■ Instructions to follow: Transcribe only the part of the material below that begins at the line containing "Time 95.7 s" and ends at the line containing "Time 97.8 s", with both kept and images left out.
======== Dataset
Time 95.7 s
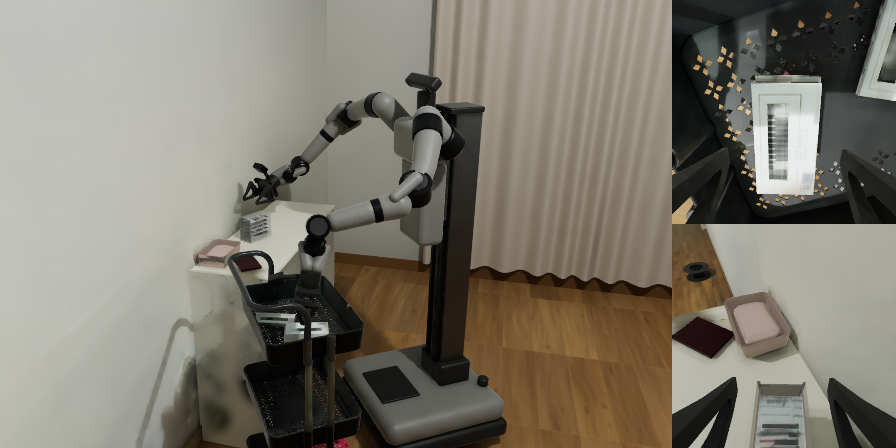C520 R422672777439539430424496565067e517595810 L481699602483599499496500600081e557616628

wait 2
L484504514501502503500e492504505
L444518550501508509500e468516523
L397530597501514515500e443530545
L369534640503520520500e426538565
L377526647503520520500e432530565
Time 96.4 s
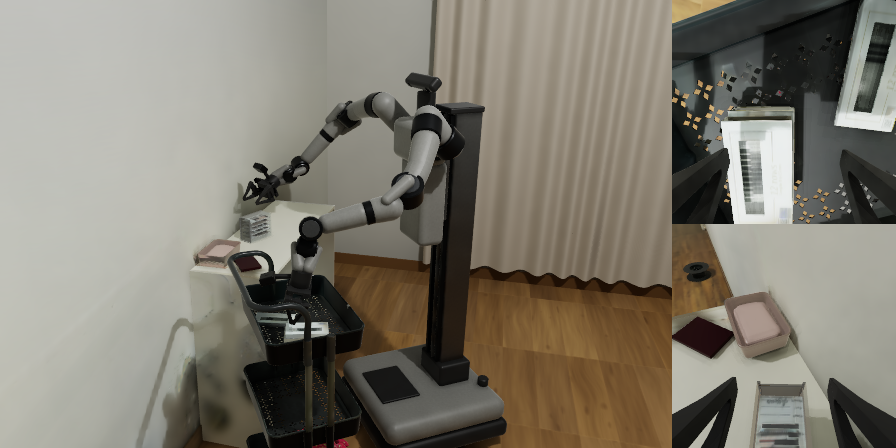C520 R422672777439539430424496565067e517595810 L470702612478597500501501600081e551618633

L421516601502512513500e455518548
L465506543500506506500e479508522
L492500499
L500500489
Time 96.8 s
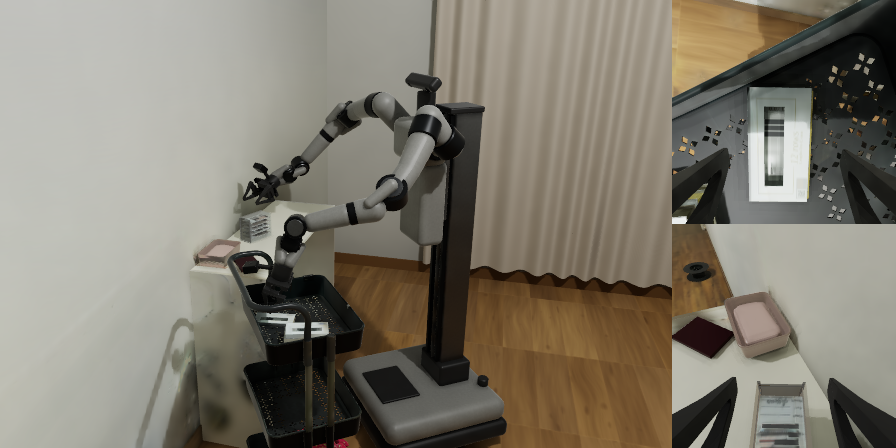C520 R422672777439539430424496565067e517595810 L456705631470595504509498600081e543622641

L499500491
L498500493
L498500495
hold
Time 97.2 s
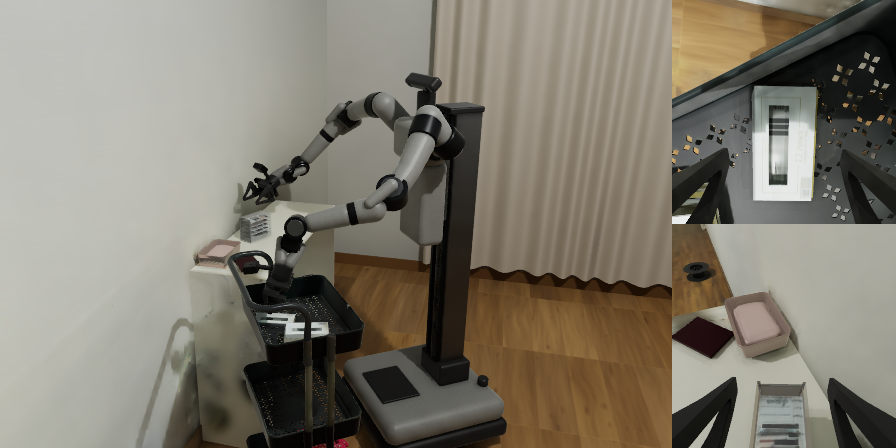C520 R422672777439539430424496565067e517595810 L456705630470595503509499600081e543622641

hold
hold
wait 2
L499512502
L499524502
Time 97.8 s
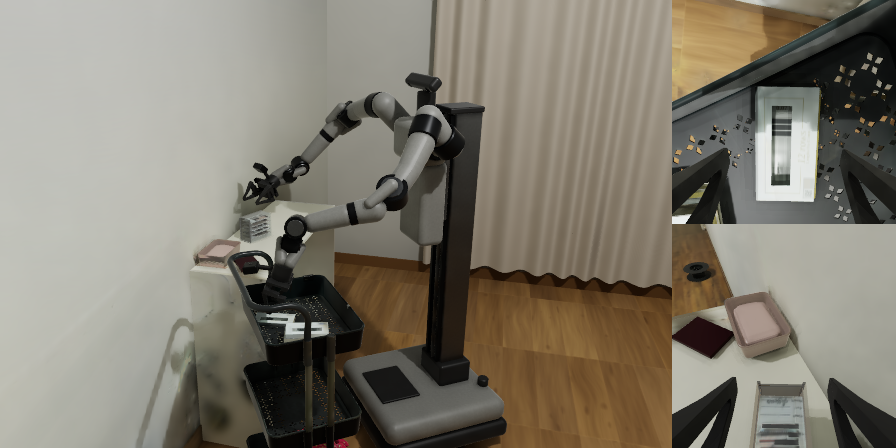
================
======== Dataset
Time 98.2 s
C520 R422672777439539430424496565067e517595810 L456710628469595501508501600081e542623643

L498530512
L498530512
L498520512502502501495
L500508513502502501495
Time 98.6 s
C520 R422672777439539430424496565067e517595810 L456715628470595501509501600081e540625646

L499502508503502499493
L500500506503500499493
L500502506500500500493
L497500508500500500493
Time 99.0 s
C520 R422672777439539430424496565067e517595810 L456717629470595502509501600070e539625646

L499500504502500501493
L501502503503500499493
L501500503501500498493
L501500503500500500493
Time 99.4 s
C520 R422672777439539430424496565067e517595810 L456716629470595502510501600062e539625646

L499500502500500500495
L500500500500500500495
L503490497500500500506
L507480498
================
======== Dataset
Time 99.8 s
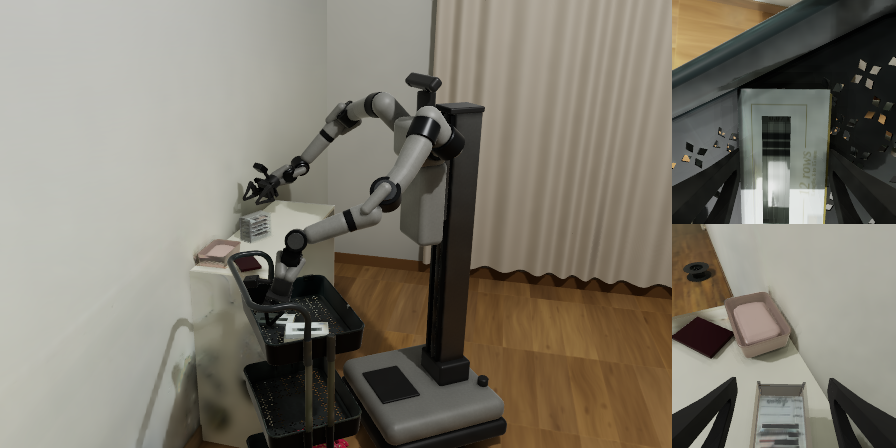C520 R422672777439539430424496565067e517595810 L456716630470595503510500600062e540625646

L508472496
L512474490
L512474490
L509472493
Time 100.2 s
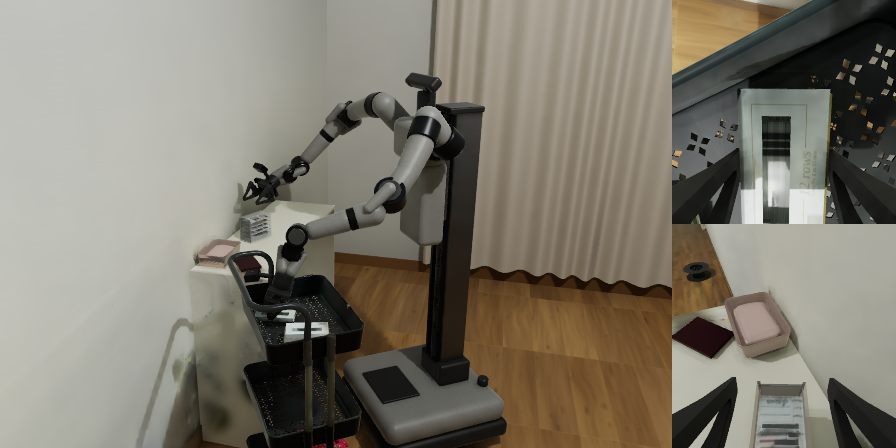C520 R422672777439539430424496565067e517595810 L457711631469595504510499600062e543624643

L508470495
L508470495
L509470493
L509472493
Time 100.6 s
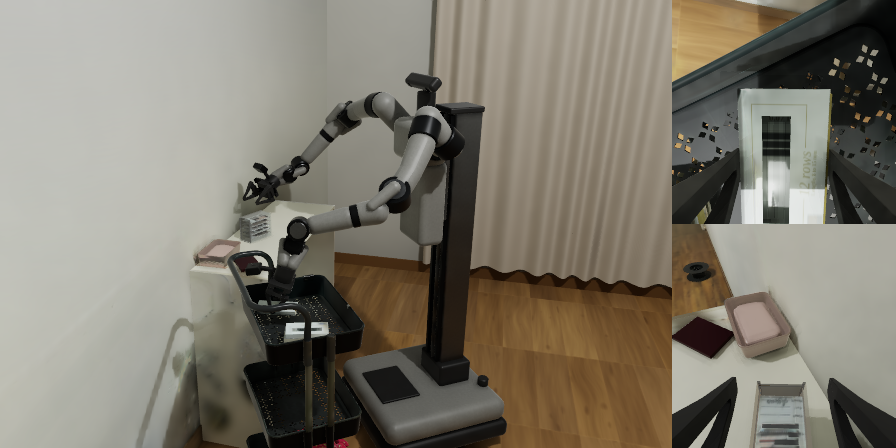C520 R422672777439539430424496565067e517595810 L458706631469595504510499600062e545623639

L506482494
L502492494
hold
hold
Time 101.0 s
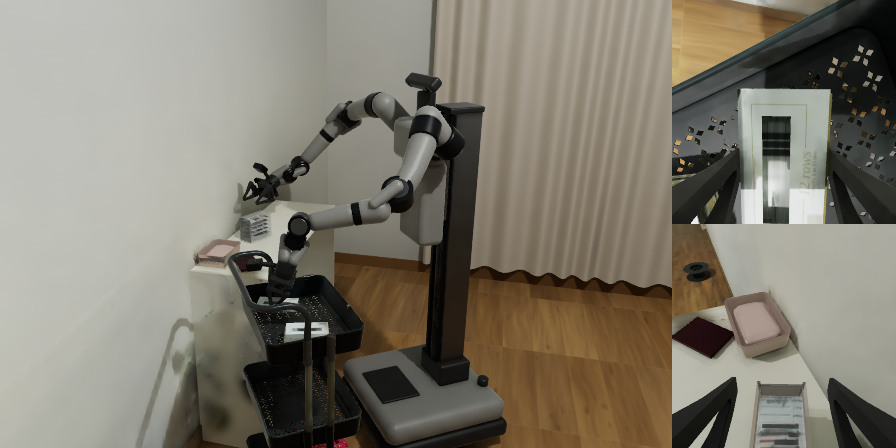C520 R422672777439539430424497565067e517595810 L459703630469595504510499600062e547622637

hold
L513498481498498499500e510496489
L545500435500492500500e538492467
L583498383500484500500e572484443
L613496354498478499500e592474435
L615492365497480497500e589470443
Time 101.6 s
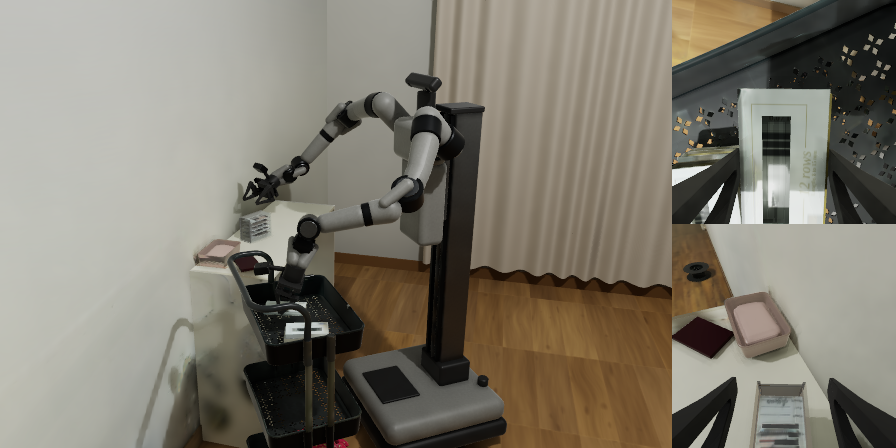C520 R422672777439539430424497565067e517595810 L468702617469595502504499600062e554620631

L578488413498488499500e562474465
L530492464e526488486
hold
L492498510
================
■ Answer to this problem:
Time 95.7 s
C520 R422672777439539430424496565067e517595810 L481699602483599499496500600081e557616628

wait 2
L484504514501502503500e492504505
L444518550501508509500e468516523
L397530597501514515500e443530545
L369534640503520520500e426538565
L377526647503520520500e432530565
Time 96.4 s
C520 R422672777439539430424496565067e517595810 L470702612478597500501501600081e551618633

L421516601502512513500e455518548
L465506543500506506500e479508522
L492500499
L500500489
Time 96.8 s
C520 R422672777439539430424496565067e517595810 L456705631470595504509498600081e543622641

L499500491
L498500493
L498500495
hold
Time 97.2 s
C520 R422672777439539430424496565067e517595810 L456705630470595503509499600081e543622641

hold
hold
wait 2
L499512502
L499524502
Time 97.8 s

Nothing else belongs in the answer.